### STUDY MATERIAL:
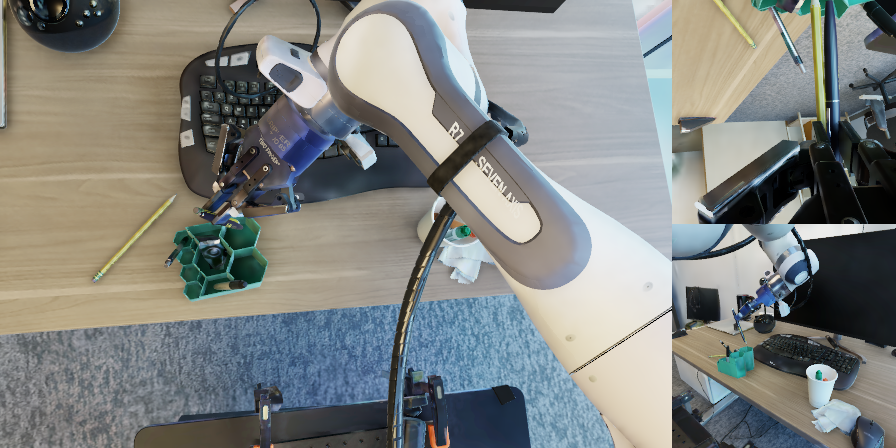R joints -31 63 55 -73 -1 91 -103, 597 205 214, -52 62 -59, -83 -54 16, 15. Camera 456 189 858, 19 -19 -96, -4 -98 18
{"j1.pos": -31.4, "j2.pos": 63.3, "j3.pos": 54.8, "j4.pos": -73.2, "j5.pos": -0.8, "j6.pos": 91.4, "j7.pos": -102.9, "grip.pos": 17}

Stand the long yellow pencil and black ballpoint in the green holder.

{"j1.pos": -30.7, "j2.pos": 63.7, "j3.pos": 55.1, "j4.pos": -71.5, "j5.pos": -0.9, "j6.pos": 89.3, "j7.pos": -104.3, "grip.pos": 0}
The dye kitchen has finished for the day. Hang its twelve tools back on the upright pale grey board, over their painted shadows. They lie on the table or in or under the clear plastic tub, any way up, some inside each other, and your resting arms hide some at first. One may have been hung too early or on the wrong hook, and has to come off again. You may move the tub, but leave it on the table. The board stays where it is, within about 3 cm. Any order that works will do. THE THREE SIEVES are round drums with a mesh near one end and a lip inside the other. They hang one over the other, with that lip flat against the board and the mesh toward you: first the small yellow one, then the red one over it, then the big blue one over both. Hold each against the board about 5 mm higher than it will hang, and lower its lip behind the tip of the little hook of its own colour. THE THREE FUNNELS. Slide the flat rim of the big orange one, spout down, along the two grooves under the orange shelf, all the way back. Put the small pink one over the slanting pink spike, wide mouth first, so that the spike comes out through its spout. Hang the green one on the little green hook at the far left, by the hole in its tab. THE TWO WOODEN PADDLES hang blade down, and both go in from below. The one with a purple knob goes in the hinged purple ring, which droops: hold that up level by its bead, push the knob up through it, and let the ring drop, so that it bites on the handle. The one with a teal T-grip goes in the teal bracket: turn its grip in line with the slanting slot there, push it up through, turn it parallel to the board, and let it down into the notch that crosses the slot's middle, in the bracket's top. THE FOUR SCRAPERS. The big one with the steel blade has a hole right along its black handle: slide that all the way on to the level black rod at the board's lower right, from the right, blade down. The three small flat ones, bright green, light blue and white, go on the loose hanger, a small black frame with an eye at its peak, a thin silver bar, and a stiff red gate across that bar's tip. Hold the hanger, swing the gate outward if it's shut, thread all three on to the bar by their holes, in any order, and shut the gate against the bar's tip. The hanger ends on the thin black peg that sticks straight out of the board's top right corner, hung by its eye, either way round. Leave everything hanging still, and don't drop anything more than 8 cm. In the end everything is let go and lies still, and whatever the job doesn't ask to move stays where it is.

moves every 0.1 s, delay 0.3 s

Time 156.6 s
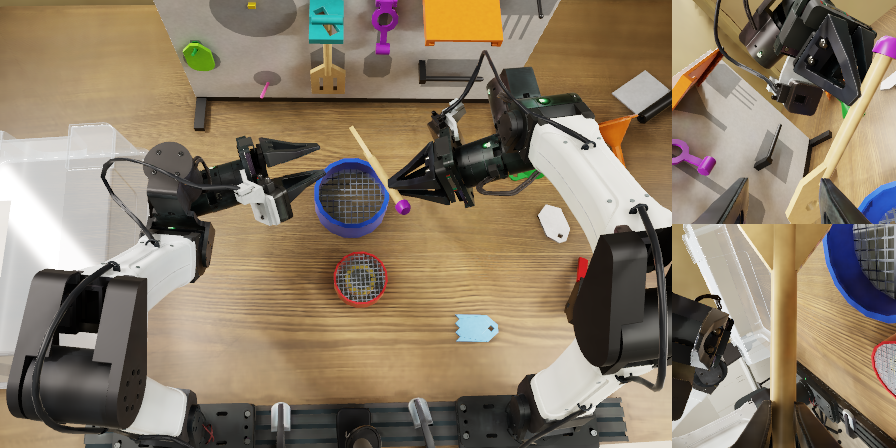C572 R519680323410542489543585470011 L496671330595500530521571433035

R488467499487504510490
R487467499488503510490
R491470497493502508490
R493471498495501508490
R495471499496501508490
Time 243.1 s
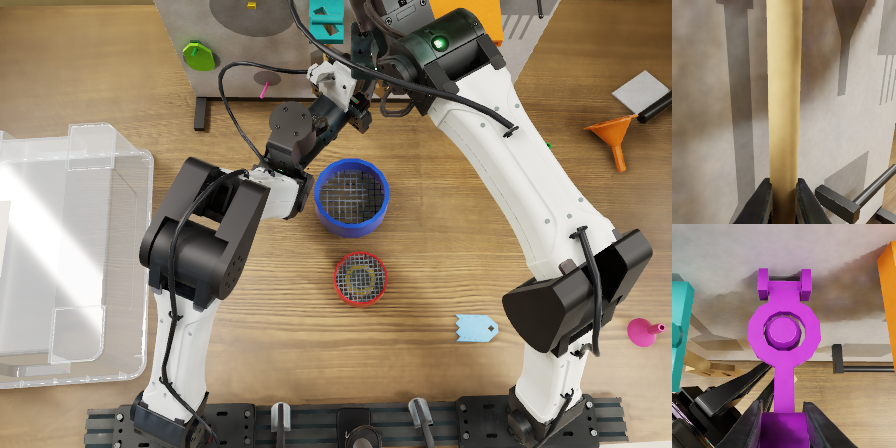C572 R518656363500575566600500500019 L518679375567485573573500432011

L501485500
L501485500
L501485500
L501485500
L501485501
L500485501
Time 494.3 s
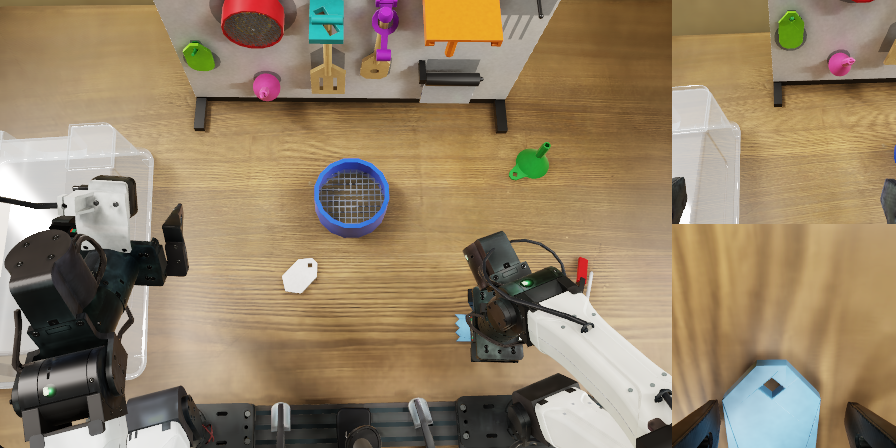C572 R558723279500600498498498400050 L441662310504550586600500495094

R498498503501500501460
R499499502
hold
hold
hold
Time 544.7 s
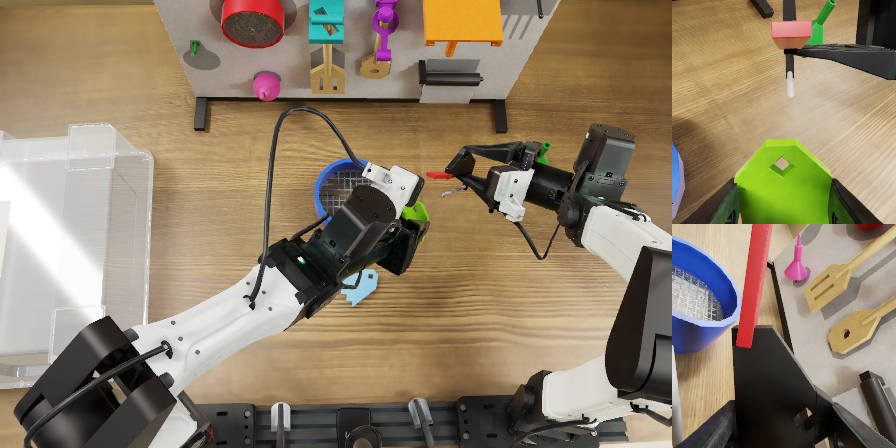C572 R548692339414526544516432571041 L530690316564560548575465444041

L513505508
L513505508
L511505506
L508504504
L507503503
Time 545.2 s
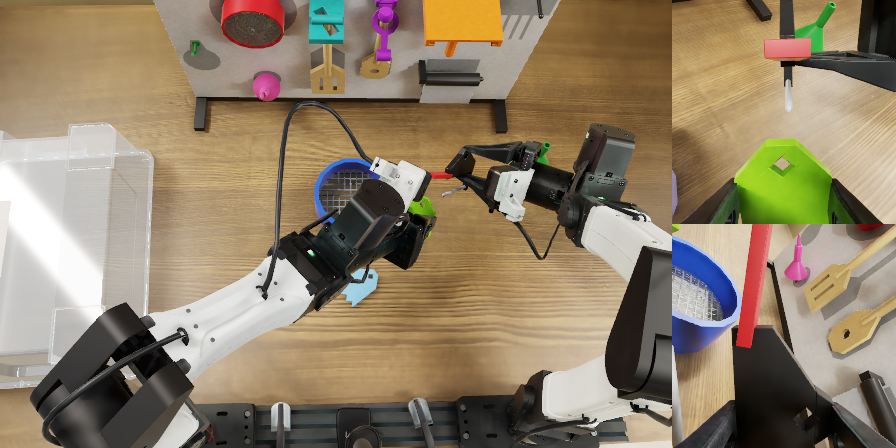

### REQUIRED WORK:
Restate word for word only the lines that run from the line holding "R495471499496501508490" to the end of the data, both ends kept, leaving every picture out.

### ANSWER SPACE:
R495471499496501508490
Time 243.1 s
C572 R518656363500575566600500500019 L518679375567485573573500432011

L501485500
L501485500
L501485500
L501485500
L501485501
L500485501
Time 494.3 s
C572 R558723279500600498498498400050 L441662310504550586600500495094

R498498503501500501460
R499499502
hold
hold
hold
Time 544.7 s
C572 R548692339414526544516432571041 L530690316564560548575465444041

L513505508
L513505508
L511505506
L508504504
L507503503
Time 545.2 s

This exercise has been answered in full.